Overview of conventional and unconventional sintering methods

Abstract Sintering is a thermally activated process by definition, in which a compact powder is transformed into a rigid body through mass-transport events on the atomic scale. This process is fundamentally complex since many factors are involved, including microstructural features like chemical composition, shape, particle size, and degree of agglomeration and including thermodynamic factors like temperature, time, atmosphere, pressure, and rate of heating and cooling (Rahaman, 2003; Biesuz and Sglavo, 2019; Dancer, 2016; German, n.d.-a; Borges et al., 2018; Tong et al., 2010; Zhou et al., 2019; Palareti et al., 2016; Kamp et al., 2012; Wang et al., n.d., 2019; Bonollo et al., 1991; Zhang et al., 2017a; Naga et al., 2016 [1] , [2] , [3] , [4] , [5] , [6] , [7] , [8] , [9] , [10] , [11] , [12] , [13] , [14] ).
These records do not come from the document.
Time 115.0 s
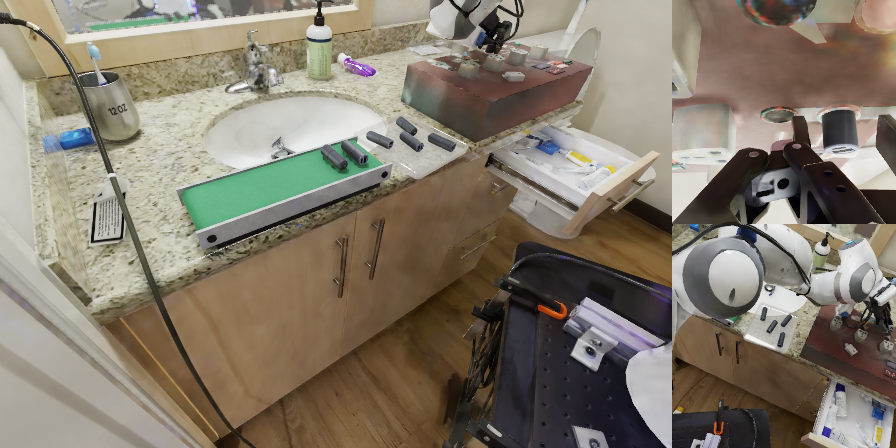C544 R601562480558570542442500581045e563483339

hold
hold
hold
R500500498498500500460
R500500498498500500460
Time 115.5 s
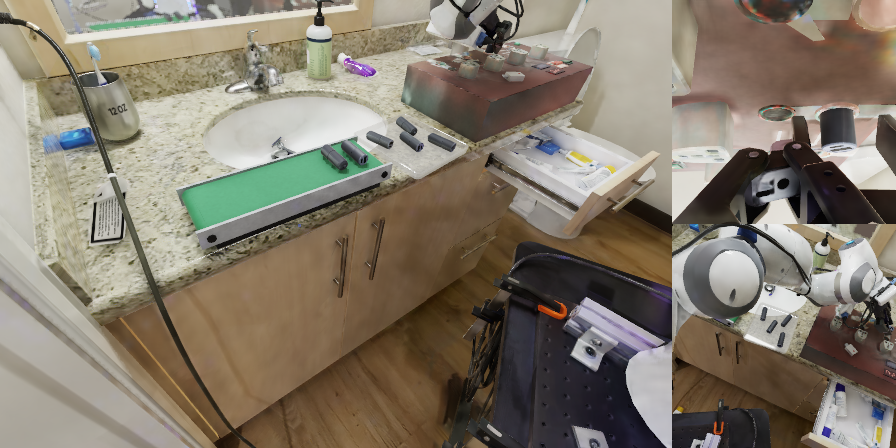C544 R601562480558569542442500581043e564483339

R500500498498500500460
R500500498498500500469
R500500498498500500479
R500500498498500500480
These factors have a strong influence on the physical characteristics of material obtained from the sintering process. Hence, this chapter endeavors to summarize current progress in the understanding of conventional and unconventional sintering methods. The main difference among the innovative sintering techniques is the heating mode employed. Therefore, these approaches are key to the development of novel materials with entirely new and tailored properties for many applications of interesting.